Он остановился, держась за дверную ручку.
– Да, Вильям?
– Только одно. Ты-то сам искренне веришь, что, когда мозг будет в чаше, мой разум сможет функционировать точно так же, как сейчас? Ты веришь, что я смогу думать и рассуждать, как теперь, и что способность помнить у меня останется?
– Почему нет, - ответил он.
– Мозг тот же. Он жив. Невредим. Фактически он абсолютно не затронут. Мы не вскроем даже твердую оболочку. Большая разница, конечно, состояла бы в том, что мы отрезали бы все до одного нервы, ведущие к нему, кроме единственного зрительного нерва, а это значит, что на твое мышление больше не влияли бы чувства. Ты жил бы в исключительно чистом и обособленном мире. Тебя бы ничего не беспокоило, даже боль. Ты бы просто не смог ощутить боль, потому что не было бы нервов, которыми ее чувствуешь. В некотором смысле положение было бы почти идеальным. Никаких забот, страхов, боли, голода или жажды. Даже желаний, и то никаких. Лишь твои воспоминания и мысли. А если бы еще получилось, что оставшийся глаз функционирует, тогда бы ты мог и книги читать. По-моему, очень соблазнительно.
– Еще бы!
– Право же, Вильям, это так. И особенно для доктора философии. Это было бы потрясающе. Ты смог бы размышлять о судьбах мира с той беспристрастностью и ясностью, которых до тебя еще никто никогда не добивался. А потом кто знает, ведь может произойти все что угодно! Тебя могли бы посетить великие мысли и решения, великие идеи, которые могли кардинально изменить наш образ жизни! Попытайся себе представить, если можешь, ту степень сосредоточенности мысли, какой тебе удалось бы достичь!
– И то разочарование, - сказал я.
–
– Но я бы явно был в состоянии вспомнить свою прежнюю жизнь на свете, и у меня могло бы возникнуть желание вернуться к ней.
– Что, в эту неразбериху? Из твоей уютной чаши обратно в этот сумасшедший дом?
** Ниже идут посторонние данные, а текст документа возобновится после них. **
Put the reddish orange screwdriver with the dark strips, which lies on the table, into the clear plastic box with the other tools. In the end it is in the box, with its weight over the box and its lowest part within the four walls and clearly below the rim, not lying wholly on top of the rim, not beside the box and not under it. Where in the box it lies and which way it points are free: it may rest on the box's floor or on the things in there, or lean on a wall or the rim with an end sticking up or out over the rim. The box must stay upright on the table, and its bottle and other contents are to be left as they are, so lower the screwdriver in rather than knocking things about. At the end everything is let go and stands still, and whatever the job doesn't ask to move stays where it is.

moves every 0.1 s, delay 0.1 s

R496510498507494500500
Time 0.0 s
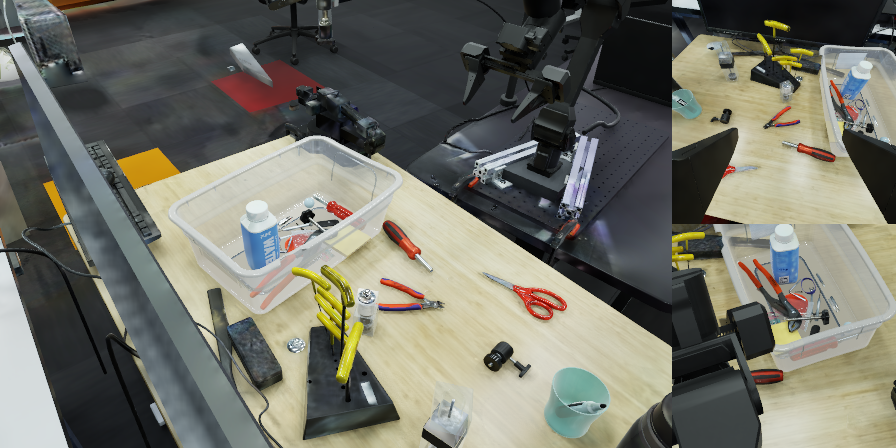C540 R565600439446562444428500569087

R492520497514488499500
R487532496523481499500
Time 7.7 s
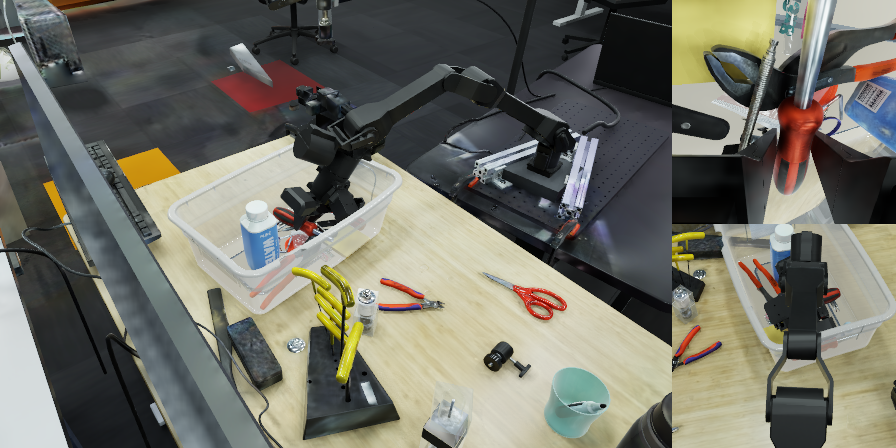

– Ответь еще на один вопрос, - сказал я.
– Как долго, ты полагаешь, тебе удалось бы поддерживать его в живом состоянии?
– Мозг? Кто знает! Возможно, в течении многих лет. Условия были бы идеальными. Большинство факторов, вызывающих изнашивание, отсутствовало бы благодаря искусственному сердцу. Кровяное давление оставалось бы неизменным все время, что в реальной жизни является невозможным условием. Температура тоже была бы постоянной. Химический состав крови был бы почти безупречным. В ней не было бы никаких примесей, никаких вирусов, бактерий - ничего. Конечно, гадать глупо, но я считаю, что мозг мог бы жить двести-триста лет в подобных условиях. Ну пока, - сказал он.
– Я забегу к тебе завтра.
Он быстро вышел, оставив меня в довольно сильном смятении.
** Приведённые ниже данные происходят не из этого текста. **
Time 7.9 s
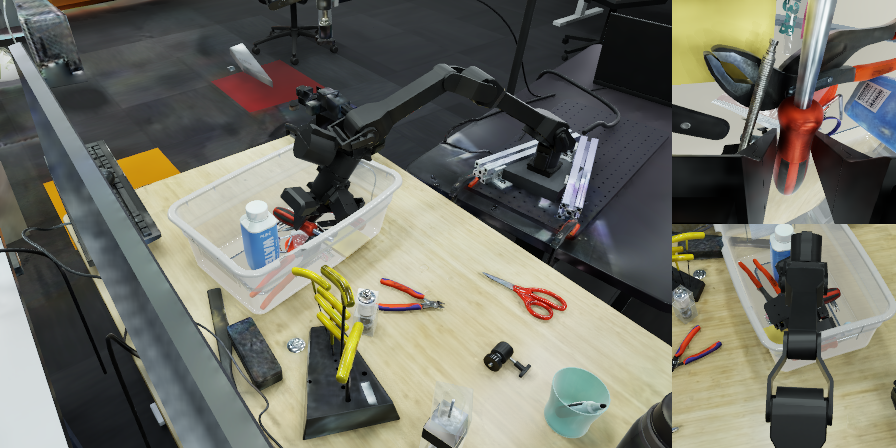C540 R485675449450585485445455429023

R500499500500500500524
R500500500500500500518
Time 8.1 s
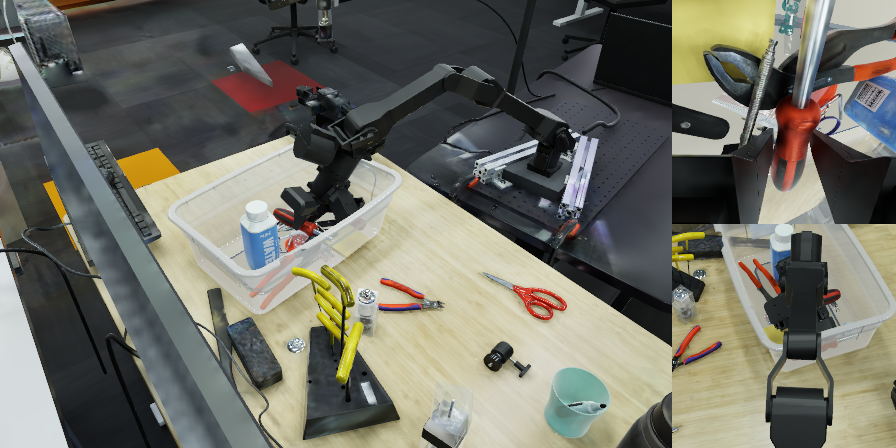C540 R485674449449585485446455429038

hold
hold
Моей первой реакцией сразу после его ухода было отвращение к этой его затее. В самом замысле превратить меня, сохранив все мои умственные способности, в скользкий комочек, плавающий в резервуаре с водой, было что-то отталкивающее. Это было чудовищно, неприлично, порочно. Еще меня беспокоило ощущение беспомощности, которое мне суждено было испытать, как только Лэнди поместит меня в чашу. После этого обратного пути уже не было бы, нельзя было бы никак ни протестовать, ни объясняться. Я был бы обречен терпеть столько, сколько им удалось бы поддерживать во мне жизнь.
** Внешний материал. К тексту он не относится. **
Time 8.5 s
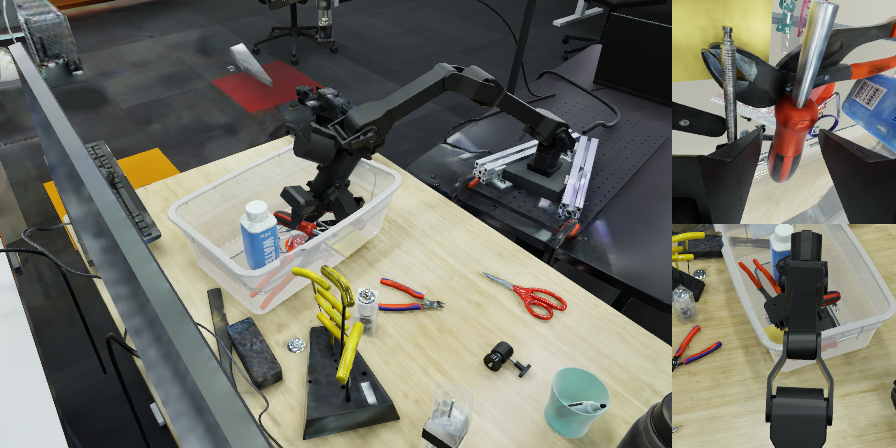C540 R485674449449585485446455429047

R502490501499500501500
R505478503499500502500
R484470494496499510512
А что, если, например, я не смог бы этого выдержать? Что, если бы это оказалось жутко болезненным? А если бы я впал в истерику?
Нет ног, чтобы убежать. Нет голоса, чтобы крикнуть. Ничего нет. Мне просто пришлось бы скрывать под улыбкой свои переживания в течение двух последующих столетий.
Да и рта, чтобы улыбаться, тоже нет.
Тут меня внезапно осенила любопытная мысль, вот какая: разве не бывает так, что человек, которому ампутировали ногу, страдает от боли, как если бы его нога все еще была при нем? Разве он не жалуется сиделке, что у него жуткий зуд в пальцах, которых уже нет, и т.д. и т.п.? Я, кажется, что-то слышал об этом, и совсем недавно.
Очень хорошо. Исходя из той же предпосылки, разве не может так случиться, что мой мозг, лежащий одиноко в чаше, будет страдать от подобного эффекта в отношении моего тела? А в этом случае все мои обычные боли и страдания могли обрушиться на меня, а я не смог бы даже принять аспирин, чтобы облегчить муки. В какой-то момент мне может показаться, что у меня мучительнейшие судороги в ноге или сильное несварение, а через несколько минут у меня вполне может появиться ощущение, что мой бедный пузырь - ты меня знаешь - так полон, что, если мне не удастся его быстро опорожнить, он разорвется.